Thursday, October 29, 2009

Pour La Pooch

Not a day goes by without someone asking me, "Boodles, how do you always manage to look so fabulous?" So, I thought I would share my "secret" with all of you, my adoring fans -- It is Gia and her wonderful staff at Pour La Pooch. Not only do they primp and pamper me, but Gia always gives me a yummy chicken treat before I leave.

Monday, October 26, 2009

We Have A Winner

Modesty almost forbids me from mentioning the fact that I won the most creative costume award at the West Hollywood Dog Costume Contest yesterday. However, since I know how disappointed all my fans would be if I didn't share this wonderful news, I'm notifying all of you and sending along photos. I went as "A Sheep In Wolf's Clothing," and I must say that I was greeted with a warm reception by the spectators, the judges, and, especially, the MC, who I rewarded with a good licking.
I just love strutting down a runway, don't you?

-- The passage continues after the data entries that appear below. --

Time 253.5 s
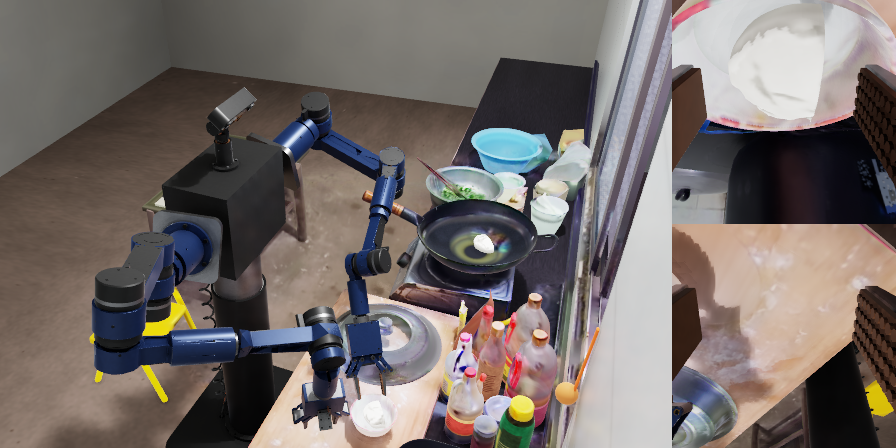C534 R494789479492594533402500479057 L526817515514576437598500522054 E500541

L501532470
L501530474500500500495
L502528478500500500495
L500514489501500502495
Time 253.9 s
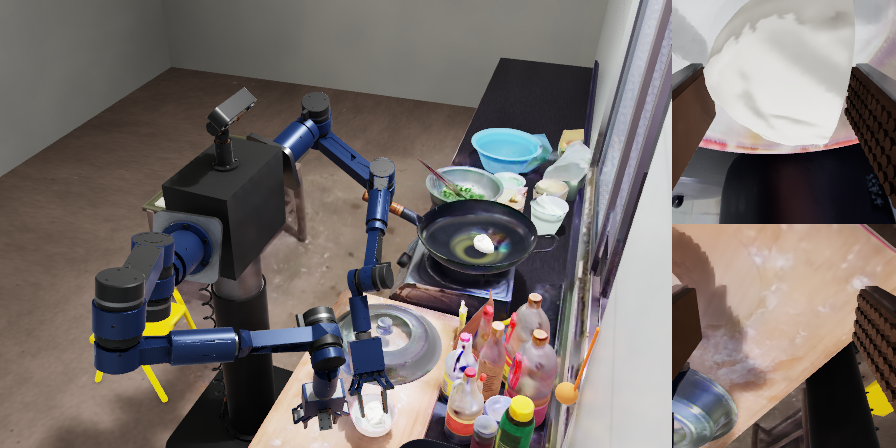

The flash bulbs, the applause, the joyous laughter -- it is just heaven. And then afterward, having all the paparazzi come over to take close ups and interview moi, well, it was just a lovely, lovely day. Plus, my beloved Godmother, June, came along to share it with me. I've already started making plans for next year. A gin fizz, Charles Lamb, Babe...well, I have a whole year to think about it.

Tuesday, October 20, 2009

West Hollywood Book Fair

I know this is a little late, but I wanted to tell you about the wonderful time I had at the West Hollywood Book Fair. Mom and I met our dear friends, Oliver and Aunt Joy, there. We walked around to all of the booths, including the one for West Hollywood West PAWS. We stopped at a face painter -- she was terrific and made me up to look just like a lamb! I recommend this event highly. Anything that encourages people to read in a fun way is great. Mom reads to me all the time.

A RAT As Big As Your Head

According to 2e, it was a mouse and quite dead when I found it. However, here is the true story of my Defense of the Family. I was standing on the kitchen porch surveying the backyard, when I saw the RAT over by the barbeque. I immediately realized that it was a danger to my family. So, I crept closer until I was in pouncing range. With one mightly leap, I was on it, grabbed it by neck and gave it a fearsome shake. Now, I'll admit I'm not quite sure whether it died from the shaking or from terror at the sight of me, but I know it was not already dead. And that it was a RAT, a RAT as big as your head. Really.